Would you abandon the four day rotation diet in this particular child at some point--if so when?

Alternatively, do you think I should keep doing it just in case he might sensitize to something.


He's six. There are many foods (carrots, rice, chicken, pears) he ate day in and out for years and never reacted to.

Known allergens:
tree nuts, sesame, sunflower, hemp, orange, cantaloupe, mango (sunflower the only new allergy and it happened on the rotation diet).
I think he's allergic to maple syrup or, perhaps, has OAS to that. He outgrew a dairy allergy around age three. Despite eating yogurt daily for almost two years he was negative on skin prick and RAST and hasn't shown any issues with it in rotation either.

I started the rotation diet to try to identify what foods might be causing GI issues (beyond the tree nuts and sesame which, at cross contamination levels, were solely causing GI stuff). He was healthy when we removed those and then wasn't. I figure it was something I added to his diet when we lost so much due to cross contamination so we did a rotation.

I finally figured it out--it was cinnamon. He had been spt positive (and would get hives w/ingestion) to cinnamon before but the was negative on a recent skin prick so we reintroduced. If this is an allergy he re-sensitized on the rotation diet (once every four days). Alternatively, it could be an intolerance--I never saw a skin reaction to it.

He's had no GI issues for a month. GI (diarrhea, reflux, pain) was all I was seeing and only on the day of cinnamon or, in the case of the reflux, sometimes the next day as well.
post #2 of 4
Just as a reminder, most of the allergies are IgE, right?

So the cinnamon and the tree nut & sesame x-con match up to the GI issues? And you've made the GI issues go away for a month by making those changes.

Then yeah, I'd ditch the 4-day rotation. Those seem really hard to maintain long term (still in awe of you Kathy, still in awe). My best guess (and you know that none of our food issues has been IgE, so that's my perspective) is that you had a question, you've found answers, it seems, and to me, I'd think that any potential risk, which seems pretty small, is outweighed by the reduced stress. It really sounds like you've solved the problem; the rotation was a useful tool for a time, but now its' work is done.

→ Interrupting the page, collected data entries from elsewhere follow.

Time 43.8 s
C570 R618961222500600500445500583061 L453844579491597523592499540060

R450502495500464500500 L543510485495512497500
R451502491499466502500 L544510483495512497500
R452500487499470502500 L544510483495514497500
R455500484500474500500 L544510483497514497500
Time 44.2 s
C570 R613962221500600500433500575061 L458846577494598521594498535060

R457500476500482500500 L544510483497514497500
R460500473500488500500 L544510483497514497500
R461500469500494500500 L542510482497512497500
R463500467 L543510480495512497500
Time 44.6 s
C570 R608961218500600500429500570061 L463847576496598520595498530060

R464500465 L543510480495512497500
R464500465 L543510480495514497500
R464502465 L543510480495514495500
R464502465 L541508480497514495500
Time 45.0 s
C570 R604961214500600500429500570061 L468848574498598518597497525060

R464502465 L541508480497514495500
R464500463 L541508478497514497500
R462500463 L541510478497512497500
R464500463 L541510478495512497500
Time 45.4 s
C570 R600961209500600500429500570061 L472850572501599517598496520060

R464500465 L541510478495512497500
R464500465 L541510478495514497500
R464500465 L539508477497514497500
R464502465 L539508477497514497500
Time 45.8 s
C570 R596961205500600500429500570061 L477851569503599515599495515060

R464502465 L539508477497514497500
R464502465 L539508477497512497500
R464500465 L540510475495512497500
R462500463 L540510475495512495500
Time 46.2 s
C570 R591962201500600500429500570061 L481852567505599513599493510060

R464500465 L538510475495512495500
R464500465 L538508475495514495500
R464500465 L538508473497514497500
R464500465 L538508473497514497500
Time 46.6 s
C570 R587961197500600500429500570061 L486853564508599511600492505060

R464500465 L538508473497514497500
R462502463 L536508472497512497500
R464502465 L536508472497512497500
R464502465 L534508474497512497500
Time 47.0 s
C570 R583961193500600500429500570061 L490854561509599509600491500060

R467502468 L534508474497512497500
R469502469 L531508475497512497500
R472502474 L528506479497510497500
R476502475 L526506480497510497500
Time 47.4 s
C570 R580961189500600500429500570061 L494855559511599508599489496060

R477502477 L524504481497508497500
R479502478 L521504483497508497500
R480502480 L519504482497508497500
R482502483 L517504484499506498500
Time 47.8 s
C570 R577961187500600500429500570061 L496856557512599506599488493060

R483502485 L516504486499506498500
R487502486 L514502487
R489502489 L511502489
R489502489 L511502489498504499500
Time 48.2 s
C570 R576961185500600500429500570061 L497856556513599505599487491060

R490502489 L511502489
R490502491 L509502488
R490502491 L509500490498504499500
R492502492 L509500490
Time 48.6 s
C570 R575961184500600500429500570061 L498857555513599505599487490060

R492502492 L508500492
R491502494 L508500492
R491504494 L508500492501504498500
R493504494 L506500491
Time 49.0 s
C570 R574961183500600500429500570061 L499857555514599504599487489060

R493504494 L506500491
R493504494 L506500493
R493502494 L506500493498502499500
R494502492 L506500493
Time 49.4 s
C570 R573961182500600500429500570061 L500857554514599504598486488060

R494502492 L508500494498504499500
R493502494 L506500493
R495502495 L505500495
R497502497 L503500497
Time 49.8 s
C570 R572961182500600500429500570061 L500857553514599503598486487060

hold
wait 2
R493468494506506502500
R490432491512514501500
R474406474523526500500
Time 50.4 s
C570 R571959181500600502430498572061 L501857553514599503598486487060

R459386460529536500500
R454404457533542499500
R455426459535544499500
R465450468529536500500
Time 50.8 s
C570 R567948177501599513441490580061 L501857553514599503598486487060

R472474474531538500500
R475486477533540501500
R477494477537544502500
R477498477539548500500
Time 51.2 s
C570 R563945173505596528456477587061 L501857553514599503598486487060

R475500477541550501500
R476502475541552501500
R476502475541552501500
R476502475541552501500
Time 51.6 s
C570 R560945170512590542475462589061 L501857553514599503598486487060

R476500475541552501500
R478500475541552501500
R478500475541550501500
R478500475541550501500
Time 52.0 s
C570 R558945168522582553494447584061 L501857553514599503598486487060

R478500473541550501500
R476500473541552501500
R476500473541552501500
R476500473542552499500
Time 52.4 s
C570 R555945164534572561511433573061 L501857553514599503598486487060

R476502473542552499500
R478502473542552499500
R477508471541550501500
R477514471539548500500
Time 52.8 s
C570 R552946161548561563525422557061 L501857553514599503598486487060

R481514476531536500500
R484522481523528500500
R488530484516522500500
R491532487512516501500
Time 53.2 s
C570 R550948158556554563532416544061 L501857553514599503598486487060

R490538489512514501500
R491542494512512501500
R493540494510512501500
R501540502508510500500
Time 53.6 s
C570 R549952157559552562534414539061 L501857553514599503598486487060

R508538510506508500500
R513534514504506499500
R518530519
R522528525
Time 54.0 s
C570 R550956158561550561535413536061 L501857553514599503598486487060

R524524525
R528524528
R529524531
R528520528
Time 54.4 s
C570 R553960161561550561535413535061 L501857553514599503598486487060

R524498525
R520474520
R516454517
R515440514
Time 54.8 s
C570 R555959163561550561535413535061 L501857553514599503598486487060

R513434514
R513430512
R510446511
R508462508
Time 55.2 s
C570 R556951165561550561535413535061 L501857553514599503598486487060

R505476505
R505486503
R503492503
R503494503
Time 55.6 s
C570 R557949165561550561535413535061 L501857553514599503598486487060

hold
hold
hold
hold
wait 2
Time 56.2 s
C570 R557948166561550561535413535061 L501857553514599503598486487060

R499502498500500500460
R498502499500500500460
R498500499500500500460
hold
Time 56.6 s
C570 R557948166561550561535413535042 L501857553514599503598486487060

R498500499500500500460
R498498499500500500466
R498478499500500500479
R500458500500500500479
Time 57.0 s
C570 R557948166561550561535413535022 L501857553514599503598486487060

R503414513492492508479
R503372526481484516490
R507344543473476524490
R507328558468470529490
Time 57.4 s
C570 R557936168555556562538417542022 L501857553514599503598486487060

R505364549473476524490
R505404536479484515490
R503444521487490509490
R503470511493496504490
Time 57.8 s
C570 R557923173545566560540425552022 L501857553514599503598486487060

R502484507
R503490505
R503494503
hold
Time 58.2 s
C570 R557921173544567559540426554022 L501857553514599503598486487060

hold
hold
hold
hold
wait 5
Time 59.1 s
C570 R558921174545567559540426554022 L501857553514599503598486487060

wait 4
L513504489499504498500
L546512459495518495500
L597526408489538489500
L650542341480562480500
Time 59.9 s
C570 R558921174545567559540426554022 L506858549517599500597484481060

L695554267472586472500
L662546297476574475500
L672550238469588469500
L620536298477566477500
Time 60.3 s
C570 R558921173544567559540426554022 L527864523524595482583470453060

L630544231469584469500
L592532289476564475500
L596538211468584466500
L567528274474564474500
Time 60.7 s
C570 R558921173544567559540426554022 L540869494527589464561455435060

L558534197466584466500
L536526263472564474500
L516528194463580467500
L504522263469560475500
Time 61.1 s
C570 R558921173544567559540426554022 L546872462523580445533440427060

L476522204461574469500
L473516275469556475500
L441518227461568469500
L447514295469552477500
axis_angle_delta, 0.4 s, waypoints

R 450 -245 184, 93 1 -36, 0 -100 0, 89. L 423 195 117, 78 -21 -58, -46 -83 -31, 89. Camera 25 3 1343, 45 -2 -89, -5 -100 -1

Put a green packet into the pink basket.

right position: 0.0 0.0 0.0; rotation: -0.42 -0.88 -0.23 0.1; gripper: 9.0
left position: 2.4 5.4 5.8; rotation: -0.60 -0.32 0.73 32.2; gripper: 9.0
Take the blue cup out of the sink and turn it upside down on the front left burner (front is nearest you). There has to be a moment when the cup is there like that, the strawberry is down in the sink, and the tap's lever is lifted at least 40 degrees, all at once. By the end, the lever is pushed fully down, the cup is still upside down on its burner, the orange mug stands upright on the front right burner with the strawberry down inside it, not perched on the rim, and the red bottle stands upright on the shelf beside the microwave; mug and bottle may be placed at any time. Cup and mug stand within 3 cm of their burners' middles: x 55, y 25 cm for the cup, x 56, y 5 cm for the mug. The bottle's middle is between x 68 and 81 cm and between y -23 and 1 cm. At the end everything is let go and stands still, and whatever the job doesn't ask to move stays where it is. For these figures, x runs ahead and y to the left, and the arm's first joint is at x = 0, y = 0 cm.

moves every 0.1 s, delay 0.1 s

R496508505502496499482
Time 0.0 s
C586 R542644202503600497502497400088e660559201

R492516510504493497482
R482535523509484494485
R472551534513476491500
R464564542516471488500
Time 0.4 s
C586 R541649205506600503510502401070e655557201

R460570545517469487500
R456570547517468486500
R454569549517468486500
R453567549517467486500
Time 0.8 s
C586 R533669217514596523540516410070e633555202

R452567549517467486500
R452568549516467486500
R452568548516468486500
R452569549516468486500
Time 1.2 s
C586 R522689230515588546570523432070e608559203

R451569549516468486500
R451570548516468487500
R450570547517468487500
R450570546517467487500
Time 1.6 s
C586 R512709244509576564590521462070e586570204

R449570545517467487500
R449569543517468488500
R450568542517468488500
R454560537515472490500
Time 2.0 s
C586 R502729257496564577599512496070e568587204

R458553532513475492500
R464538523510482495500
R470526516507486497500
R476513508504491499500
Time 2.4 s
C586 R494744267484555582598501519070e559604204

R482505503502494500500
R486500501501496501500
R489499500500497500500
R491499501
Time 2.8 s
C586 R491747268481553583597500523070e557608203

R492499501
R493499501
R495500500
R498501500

How do you feel about it? It sounds like you're just wanting to make sure that there's nothing you're overlooking, make sure you've done your due diligence. It sounds like you have.
post #3 of 4
I agree with Tanya, I think you've thoroughly thought this through. There's no 100% guaranteed right answer, but I think there's some big upsides to moving off the rotation diet at this point, and not a lot of evidence it's prevented sensitization. If it were me, I'd be looking to make my life easier - stay vigilant, but with all the food limitations you have, it's still going to feel a lot freer to be able to have any safe food on any day!
post #4 of 4
For us, almost 2 years out, we rotate anything that was mild or moderate that the kids got back. Anything that was safe gets free rein. But ours were intolerances, not allergies. I've just found for us, that if we forget to rotate on the previously mild ones, we lose them, which isn't fun.